Dr. Siddhartha Mukherjee Gives Levitt Lecture on Cancer Research
The Levitt Center on Nov. 10 hosted Dr. Siddhartha Mukherjee, a world-renowned oncologist, scientist, and writer, who gave a lecture on the history of cancer research and its most recent strides.
A native of New Delhi, India, Muhkerjee moved to the United States in the late 1980s to attend Stanford University. After graduating with a major in biology, he won a Rhodes scholarship to Oxford University, where he earned his Ph.D in immunology. He went on to earn his M.D. at Harvard Medical School, and completed his residency in internal medicine as well as an oncology fellowship at Massachusetts General Hospital. He currently serves as assistant professor of medicine at Columbia University and a staff physician at Columbia University Medical Center.
Mukherjee discussed his Pulitzer Prize-winning book, The Emperor of All Maladies: A Biography of Cancer (2010), which is currently being transformed into a PBS documentary by director Ken Burns. Called The Story of Cancer: The Emperor of All Maladies, the six-hour documentary, co-produced by Barak Goodman and Mukherjee himself, features stories from Mukherjee’s book, and gives a detailed history of the medical, cultural,and social effects of cancer. “It really makes a line in the sand,” Mukherjee said. “This is a project of cultural history, a project of American history, just as much as baseball is or the Civil War…” (Referencing Burns’ previous TV documentaries, The Civil War (1990) and Baseball (2010)) “Cancer itself is civil war in the body.”
Mukherjee began the lecture by showing a five-minute sample of the unedited documentary, before beginning his Powerpoint presentation titled “A Bird’s Eye View of Cancer: Clinical Research in the 21st Century.” The Powerpoint was designed to give a basic understanding of cancer and the direction in which cancer research has gone since its beginnings in the late 1800s.
Cancer, Mukherjee explained, is the world’s second-largest cause of death behind heart disease, infecting 1.6 million Americans a year, and killing more than 600,000. An age-related disease, it affects people in their 60s and 70s at six to eight times the rate of those in their 30s (a particularly harmful problem in our contemporary society, in which the population is aging older and older).
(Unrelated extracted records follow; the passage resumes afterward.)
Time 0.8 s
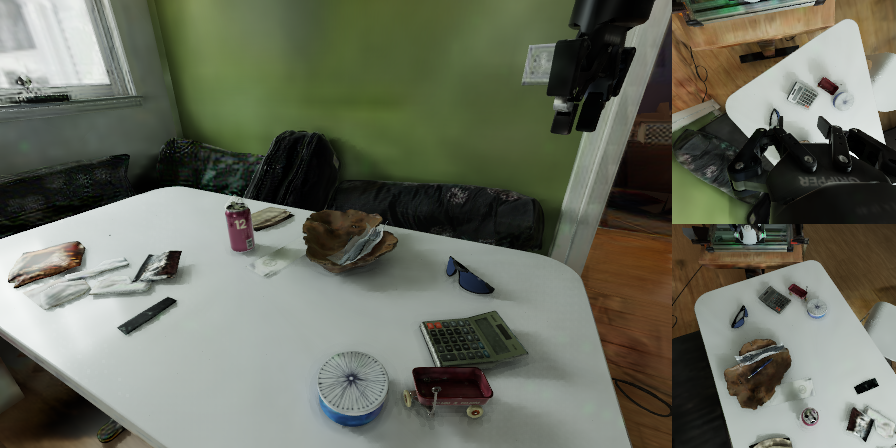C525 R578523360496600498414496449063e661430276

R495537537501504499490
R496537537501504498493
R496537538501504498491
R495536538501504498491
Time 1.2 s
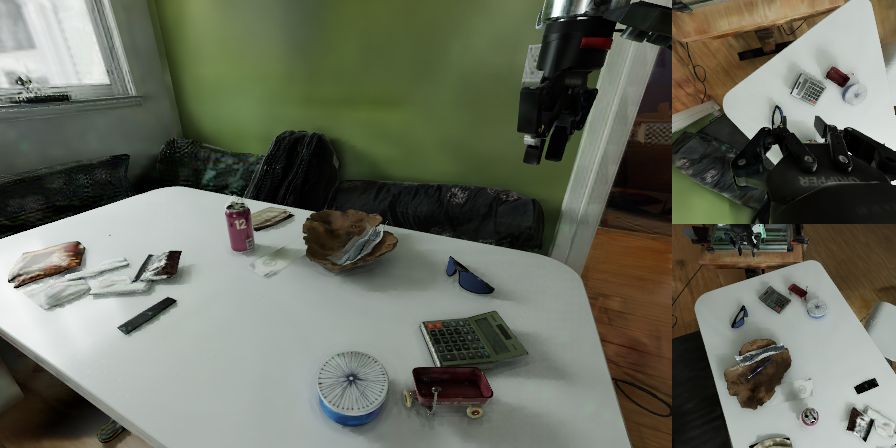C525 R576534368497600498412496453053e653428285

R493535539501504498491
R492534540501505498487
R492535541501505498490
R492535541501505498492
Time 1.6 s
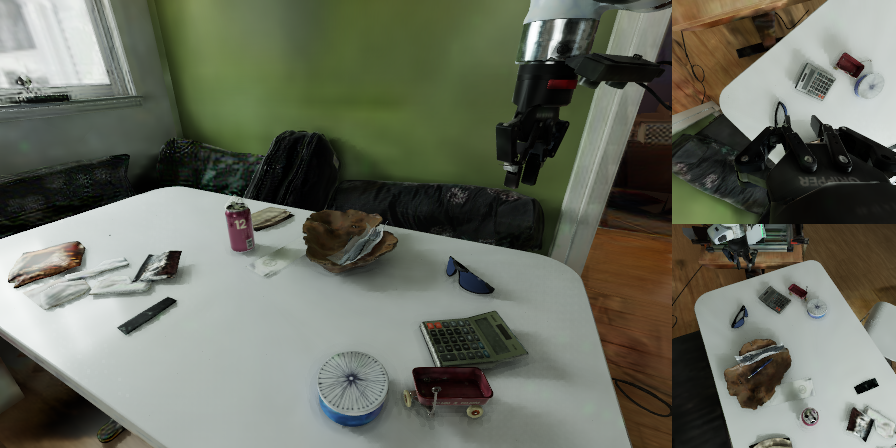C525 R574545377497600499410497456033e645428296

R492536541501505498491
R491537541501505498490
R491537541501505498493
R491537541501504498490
It is also one of the world’s most ancient diseases, tracing back to the ancient Egyptian medical text, The Edwin Smith Papyrus, circa 2500 BCE.
“The basic understanding of cancer has resulted in three major discoveries,” Mukherjee noted in his slideshow, “That cancer is a disease of cells, genes and genomes” (the entirety of one’s genes). Citing famous cancer physicians and health activists like Dr. Rudolf Virchow (1821-1902), Dr. William Stewart Halsted (1852-1922), Dr. Sidney Farber (1903-1973), and Mary Lasker (1900-1994), Mukherjee explained how cancer has come to be seen as a much more varied, less standardized, and less specifically localized disease than original research suggested, with each individual cancer specimen composed of a unique physiology and occupying many different genes.
“Cancer is not one disease, but many,” Mukherjee remarked. “Like a car that is on its own pattern, saying grow, grow, grow.” He explained that two patients’ cancers of the same type may be mapped completely differently—infecting different cells at different rates.
Mukherjee and his team at Columbia are thereby now looking at cancer as an organismal or “pathway disease,” trying to identify not just the cells or genes it infects, but the specific pathways those genes are on. “We are in the age of targeted therapy,” Mukherjee expressed, sharing one successful case in which they removed a child patient’s immune system, treated it with new medicine, and injected the immune cells back into the body. “However, we cannot do this for every patient,” Mukherjee said. At the end of the day, “it is better to be skeptics than optimists.”
The Story of Cancer: The Emperor of All Maladies is set to air on PBS in March 2015.